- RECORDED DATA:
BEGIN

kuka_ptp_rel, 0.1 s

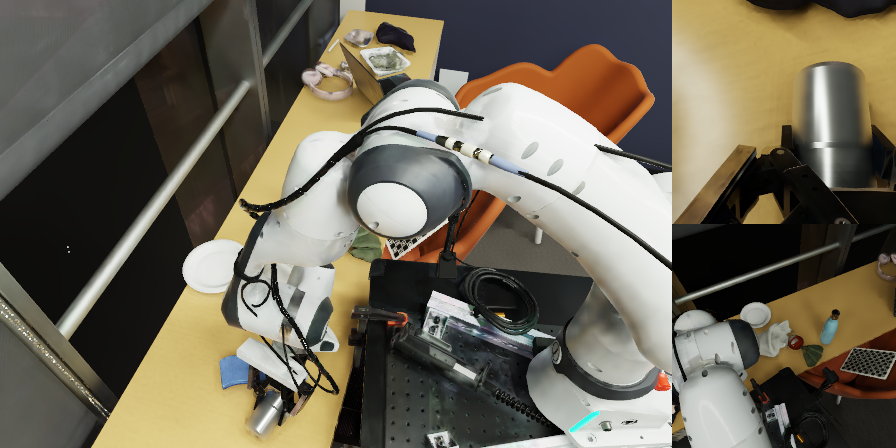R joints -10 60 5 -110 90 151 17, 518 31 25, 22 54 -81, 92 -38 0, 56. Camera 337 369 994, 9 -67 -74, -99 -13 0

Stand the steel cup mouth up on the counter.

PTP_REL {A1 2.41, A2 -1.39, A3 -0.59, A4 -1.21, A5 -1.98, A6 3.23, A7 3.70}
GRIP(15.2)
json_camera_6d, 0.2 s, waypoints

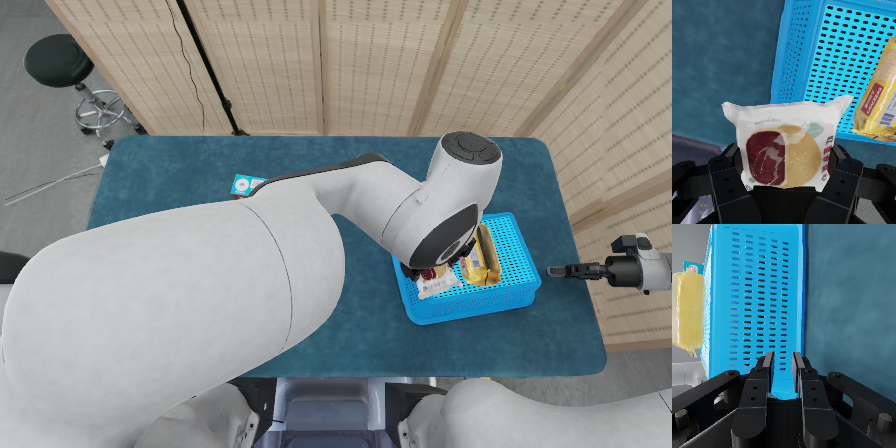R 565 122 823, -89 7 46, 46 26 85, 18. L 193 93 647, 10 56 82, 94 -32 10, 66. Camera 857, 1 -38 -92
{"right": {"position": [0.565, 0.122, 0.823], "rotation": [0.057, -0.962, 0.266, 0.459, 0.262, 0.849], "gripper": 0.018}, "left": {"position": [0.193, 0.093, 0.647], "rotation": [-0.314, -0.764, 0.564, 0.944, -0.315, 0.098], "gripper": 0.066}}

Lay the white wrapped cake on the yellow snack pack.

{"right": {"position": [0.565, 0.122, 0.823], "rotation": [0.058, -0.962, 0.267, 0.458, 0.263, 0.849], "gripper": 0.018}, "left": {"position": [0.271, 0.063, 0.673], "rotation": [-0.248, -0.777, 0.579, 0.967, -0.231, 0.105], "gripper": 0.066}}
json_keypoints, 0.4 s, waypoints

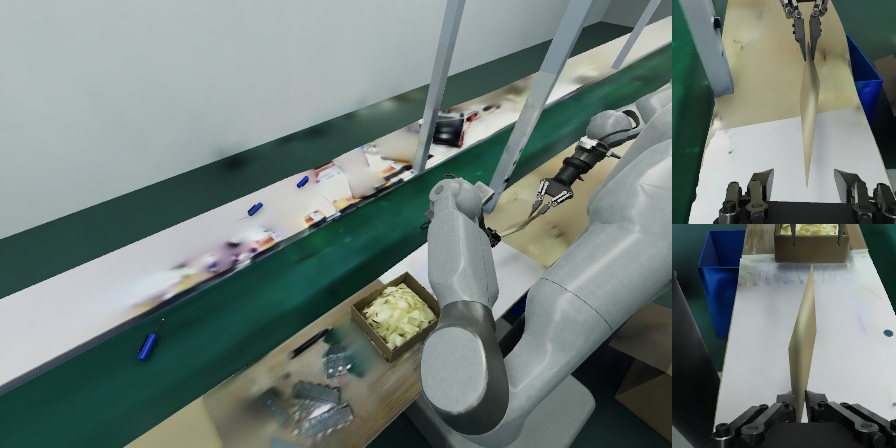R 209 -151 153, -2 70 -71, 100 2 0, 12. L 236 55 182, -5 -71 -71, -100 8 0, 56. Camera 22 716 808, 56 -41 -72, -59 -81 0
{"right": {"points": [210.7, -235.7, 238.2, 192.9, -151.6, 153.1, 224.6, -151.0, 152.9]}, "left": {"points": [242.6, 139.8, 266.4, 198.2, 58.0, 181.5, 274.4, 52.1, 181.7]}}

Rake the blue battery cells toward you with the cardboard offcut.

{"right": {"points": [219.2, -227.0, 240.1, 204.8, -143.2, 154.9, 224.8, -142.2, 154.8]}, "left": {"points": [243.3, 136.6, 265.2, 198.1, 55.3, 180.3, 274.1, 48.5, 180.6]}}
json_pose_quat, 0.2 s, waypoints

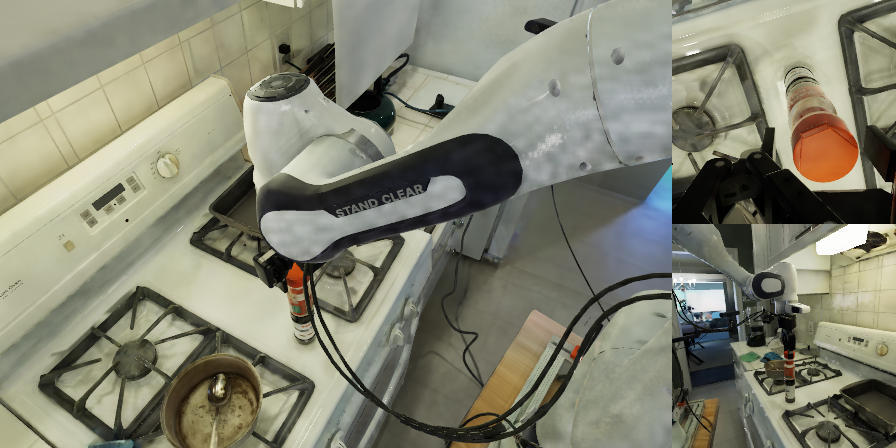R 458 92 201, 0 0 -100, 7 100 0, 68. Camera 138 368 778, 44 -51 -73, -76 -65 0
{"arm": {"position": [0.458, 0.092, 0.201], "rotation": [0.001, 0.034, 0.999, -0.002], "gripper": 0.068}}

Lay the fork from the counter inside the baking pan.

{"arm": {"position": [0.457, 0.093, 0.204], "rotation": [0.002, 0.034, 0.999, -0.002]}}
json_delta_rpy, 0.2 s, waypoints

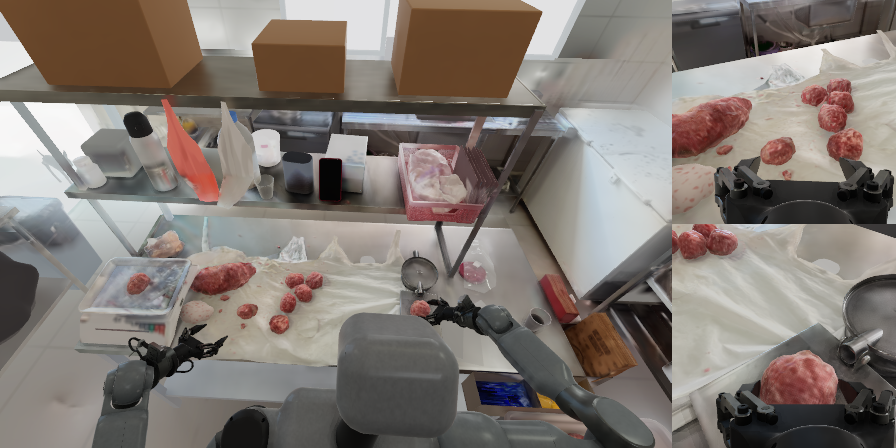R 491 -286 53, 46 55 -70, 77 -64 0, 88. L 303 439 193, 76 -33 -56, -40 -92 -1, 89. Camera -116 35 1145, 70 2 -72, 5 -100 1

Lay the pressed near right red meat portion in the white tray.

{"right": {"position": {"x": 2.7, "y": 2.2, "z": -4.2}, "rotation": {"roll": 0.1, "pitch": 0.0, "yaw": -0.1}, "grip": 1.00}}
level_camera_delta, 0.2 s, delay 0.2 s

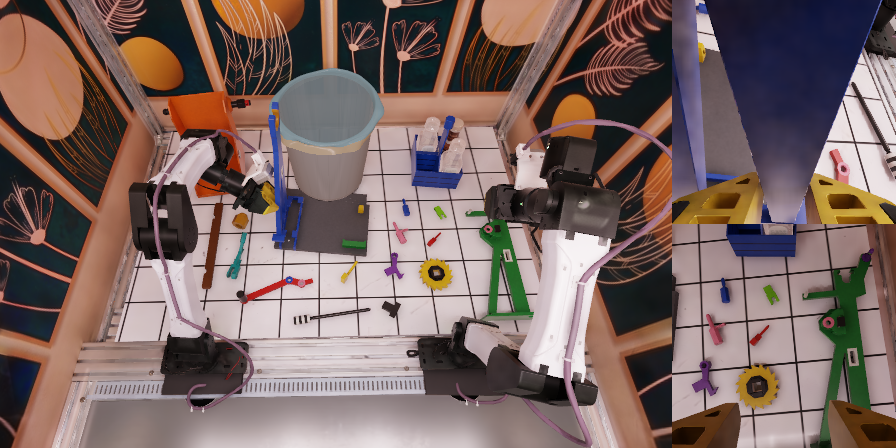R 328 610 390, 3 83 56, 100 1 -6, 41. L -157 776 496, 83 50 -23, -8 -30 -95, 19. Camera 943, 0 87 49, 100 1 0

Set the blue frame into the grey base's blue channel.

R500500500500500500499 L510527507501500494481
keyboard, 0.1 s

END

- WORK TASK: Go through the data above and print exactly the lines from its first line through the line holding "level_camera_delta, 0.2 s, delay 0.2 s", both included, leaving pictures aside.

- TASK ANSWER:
kuka_ptp_rel, 0.1 s

R joints -10 60 5 -110 90 151 17, 518 31 25, 22 54 -81, 92 -38 0, 56. Camera 337 369 994, 9 -67 -74, -99 -13 0

Stand the steel cup mouth up on the counter.

PTP_REL {A1 2.41, A2 -1.39, A3 -0.59, A4 -1.21, A5 -1.98, A6 3.23, A7 3.70}
GRIP(15.2)
json_camera_6d, 0.2 s, waypoints

R 565 122 823, -89 7 46, 46 26 85, 18. L 193 93 647, 10 56 82, 94 -32 10, 66. Camera 857, 1 -38 -92
{"right": {"position": [0.565, 0.122, 0.823], "rotation": [0.057, -0.962, 0.266, 0.459, 0.262, 0.849], "gripper": 0.018}, "left": {"position": [0.193, 0.093, 0.647], "rotation": [-0.314, -0.764, 0.564, 0.944, -0.315, 0.098], "gripper": 0.066}}

Lay the white wrapped cake on the yellow snack pack.

{"right": {"position": [0.565, 0.122, 0.823], "rotation": [0.058, -0.962, 0.267, 0.458, 0.263, 0.849], "gripper": 0.018}, "left": {"position": [0.271, 0.063, 0.673], "rotation": [-0.248, -0.777, 0.579, 0.967, -0.231, 0.105], "gripper": 0.066}}
json_keypoints, 0.4 s, waypoints

R 209 -151 153, -2 70 -71, 100 2 0, 12. L 236 55 182, -5 -71 -71, -100 8 0, 56. Camera 22 716 808, 56 -41 -72, -59 -81 0
{"right": {"points": [210.7, -235.7, 238.2, 192.9, -151.6, 153.1, 224.6, -151.0, 152.9]}, "left": {"points": [242.6, 139.8, 266.4, 198.2, 58.0, 181.5, 274.4, 52.1, 181.7]}}

Rake the blue battery cells toward you with the cardboard offcut.

{"right": {"points": [219.2, -227.0, 240.1, 204.8, -143.2, 154.9, 224.8, -142.2, 154.8]}, "left": {"points": [243.3, 136.6, 265.2, 198.1, 55.3, 180.3, 274.1, 48.5, 180.6]}}
json_pose_quat, 0.2 s, waypoints

R 458 92 201, 0 0 -100, 7 100 0, 68. Camera 138 368 778, 44 -51 -73, -76 -65 0
{"arm": {"position": [0.458, 0.092, 0.201], "rotation": [0.001, 0.034, 0.999, -0.002], "gripper": 0.068}}

Lay the fork from the counter inside the baking pan.

{"arm": {"position": [0.457, 0.093, 0.204], "rotation": [0.002, 0.034, 0.999, -0.002]}}
json_delta_rpy, 0.2 s, waypoints

R 491 -286 53, 46 55 -70, 77 -64 0, 88. L 303 439 193, 76 -33 -56, -40 -92 -1, 89. Camera -116 35 1145, 70 2 -72, 5 -100 1

Lay the pressed near right red meat portion in the white tray.

{"right": {"position": {"x": 2.7, "y": 2.2, "z": -4.2}, "rotation": {"roll": 0.1, "pitch": 0.0, "yaw": -0.1}, "grip": 1.00}}
level_camera_delta, 0.2 s, delay 0.2 s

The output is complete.